Сестра Лэнгтри взглянула на него внимательно, но без всякой обиды. Давно еще Льюс, впервые увидев его, прозвал его полковником Чинстрэпом[2]. Кличка подошла как нельзя лучше и так и осталась за ним. «Любопытно, – думала она, – знает ли он о том, что весь личный состав Базы номер пятнадцать называет его так за спиной? Скорее всего, нет. Простить издевательское прозвище не в его характере».
– Сержант Майкл Эдвард Джон Уилсон, – ровным тоном начала она, – которого я в дальнейшем буду называть Майкл, двадцати девяти лет, находился в действующей армии с самого начала войны. Он воевал в Северной Африке, Сирии, Новой Гвинее, на островах. Участвовал во многих крупных операциях, но не проявлял никаких признаков душевной нестабильности, вызываемой личными переживаниями.

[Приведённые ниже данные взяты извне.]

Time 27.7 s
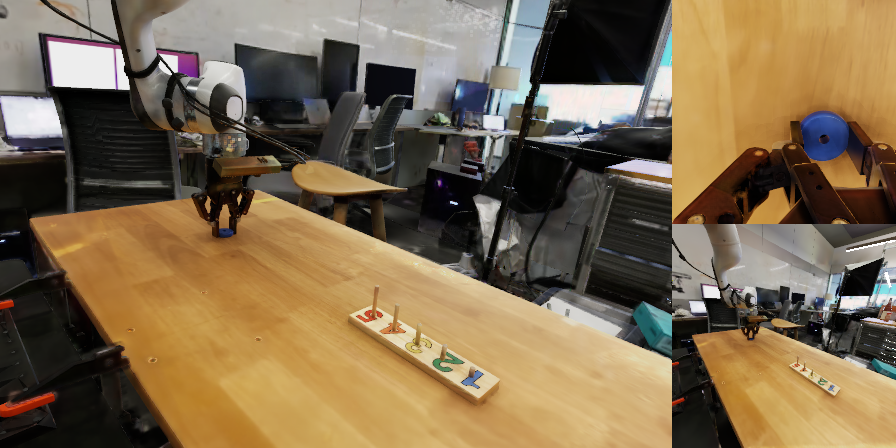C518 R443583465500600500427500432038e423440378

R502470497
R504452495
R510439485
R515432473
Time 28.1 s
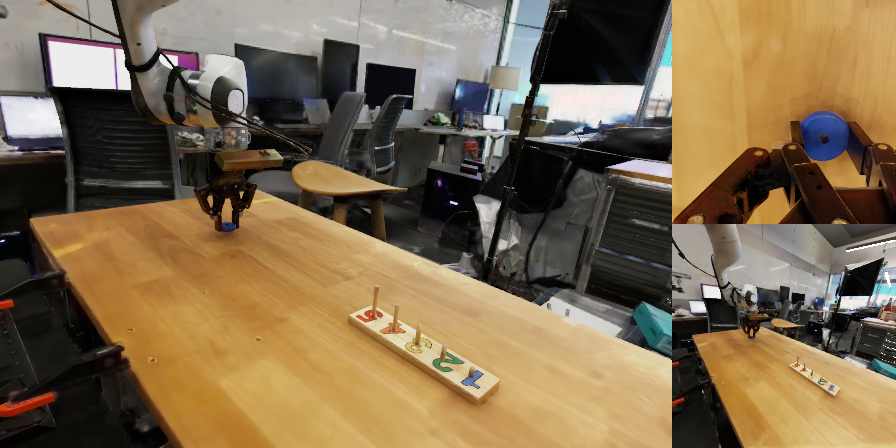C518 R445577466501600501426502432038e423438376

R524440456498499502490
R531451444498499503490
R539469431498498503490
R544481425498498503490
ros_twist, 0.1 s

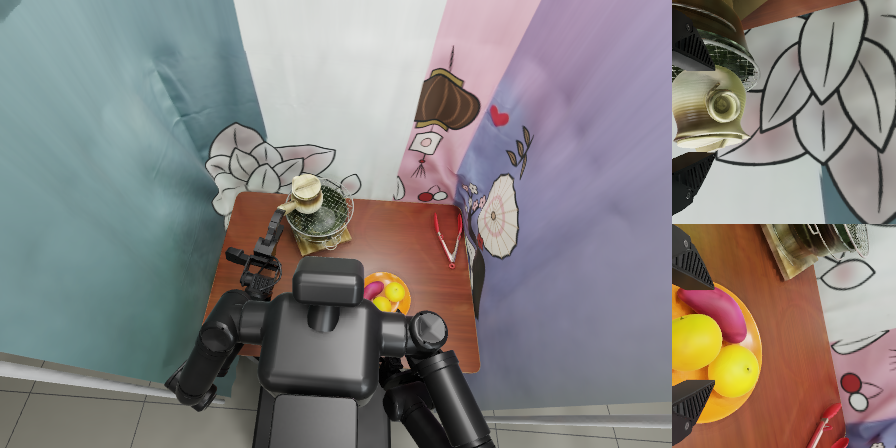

В действительности это прекрасный солдат, мужественный и смелый человек. Был награжден медалью «За боевые заслуги». Три месяца назад в тяжелой схватке с врагом был убит его единственный близкий друг, после этого он замкнулся в себе.
Полковник Чинстрэп испустил долгий страдальческий вздох.
– О боже, сестра, давайте побыстрее!
Не моргнув глазом, она продолжала:
– Предполагается, что Майкл повредился в рассудке после сомнительного инцидента, имевшего место в лагере неделю назад. Между ним и другим сержантом состоялась драка, что было весьма необычно для обоих. Если бы вокруг не присутствовали люди и не оттащили Майкла, похоже, тот, другой, был бы мертв. Единственное, что сказал Майкл по этому поводу, это что он хотел убить и убил бы этого человека. Он каждый раз повторял это, но больше ничего не говорил. Когда командир попытался выяснить подоплеку всего этого дела, Майкл отказался что-либо объяснять. Но его противник поднял большой шум. Он обвинил Майкла в попытках склонить его к гомосексуальным действиям и настаивал на трибунале. Похоже, что погибший друг Майкла имел явные гомосексуальные наклонности, но что касается самого Майкла, тут мнения разделились. Пострадавший и его сторонники утверждали, что те двое были любовниками, но подавляющее большинство в части настаивало с такой же твердостью, что Майкл проявлял к погибшему исключительно дружеские чувства и защищал его в случае необходимости. Командир батальона прекрасно знал всех троих, так как и Майкл, и двое других уже давно находились под его командованием: Майкл и его погибший друг – с момента формирования батальона, а сержант – с Новой Гвинеи. По его мнению, Майкла не следовало отдавать под трибунал ни при каких обстоятельствах. Он предпочел думать, что с ним случилось временное умопомешательство, и отдал приказ об освидетельствовании его на медицинской комиссии, которая пришла к выводу, что действительно имело место душевное расстройство.